Minority stress is first theorized by Meyer in 1995, in which Meyer describes it as psychosocial stress derived from minority status (Meyer, 1995). There are two hypotheses associated with Minority Stress Theory; one is Social Selection Hypothesis, and the other is Social Causation Hypothesis. Social Selection

Hypothesis holds that there is something inherent to being in a minority group (e.g..

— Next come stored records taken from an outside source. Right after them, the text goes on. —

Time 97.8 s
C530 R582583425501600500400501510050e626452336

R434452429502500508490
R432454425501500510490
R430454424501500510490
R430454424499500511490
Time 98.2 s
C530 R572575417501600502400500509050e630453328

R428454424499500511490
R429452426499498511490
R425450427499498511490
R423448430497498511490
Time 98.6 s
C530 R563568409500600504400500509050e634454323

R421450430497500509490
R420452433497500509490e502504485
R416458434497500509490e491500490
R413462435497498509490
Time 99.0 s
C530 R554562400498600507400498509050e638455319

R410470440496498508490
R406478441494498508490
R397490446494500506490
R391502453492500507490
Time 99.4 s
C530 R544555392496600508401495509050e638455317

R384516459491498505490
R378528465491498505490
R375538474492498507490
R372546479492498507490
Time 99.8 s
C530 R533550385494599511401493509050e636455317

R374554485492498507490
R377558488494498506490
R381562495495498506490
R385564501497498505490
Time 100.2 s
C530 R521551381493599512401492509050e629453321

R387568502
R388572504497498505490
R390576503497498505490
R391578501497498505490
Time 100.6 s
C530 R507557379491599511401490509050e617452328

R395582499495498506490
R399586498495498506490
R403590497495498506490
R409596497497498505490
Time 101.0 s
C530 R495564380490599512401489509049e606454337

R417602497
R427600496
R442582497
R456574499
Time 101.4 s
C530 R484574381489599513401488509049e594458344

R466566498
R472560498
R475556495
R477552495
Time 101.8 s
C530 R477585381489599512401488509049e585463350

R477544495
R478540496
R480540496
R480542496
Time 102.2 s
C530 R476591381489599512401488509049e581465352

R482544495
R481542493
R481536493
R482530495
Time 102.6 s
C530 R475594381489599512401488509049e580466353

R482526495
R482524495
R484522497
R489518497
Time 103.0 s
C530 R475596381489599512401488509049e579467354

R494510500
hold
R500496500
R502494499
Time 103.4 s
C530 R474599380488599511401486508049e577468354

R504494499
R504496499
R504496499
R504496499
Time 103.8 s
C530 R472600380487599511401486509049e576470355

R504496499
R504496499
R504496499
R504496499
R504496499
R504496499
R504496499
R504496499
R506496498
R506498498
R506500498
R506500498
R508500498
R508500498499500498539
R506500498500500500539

genetics) that makes individuals susceptible to health problems. However, it is clear that genetic and dispositional factors do not fully explain the health disparities observed in minority groups. Social Causation Hypothesis suggests that minority group members face difficult social situations that lead to poor health (Dohrenwend, 1966). Minority Stress Theory extends the social causation hypothesis, which suggests that such difficult social experiences explain health differences between minority and majority individuals. According to Social Stress Theory, social situations do not lead directly to health for minority individuals, but that difficult social situations cause stress for minority individuals, which accrues over time, resulting in long-term health deficits (Meyer, 2003). Meyer also indicates that minority stress describes chronically high levels of stress faced by members of stigmatized minority groups. It may be caused by several factors, including poor social support and low socioeconomic status, but the most well understood causes of minority stress are interpersonal prejudice and discrimination. When the individual is a minority person in a stigmatizing and discriminating society, the conflict between him or her and the dominant culture can be onerous (Meyer, 1995). Thus, the concept is based on the premise that gay people, like members of other minority groups, are subjected to chronic stress related to their stigmatization. Such stress will, therefore, lead to adverse health outcomes.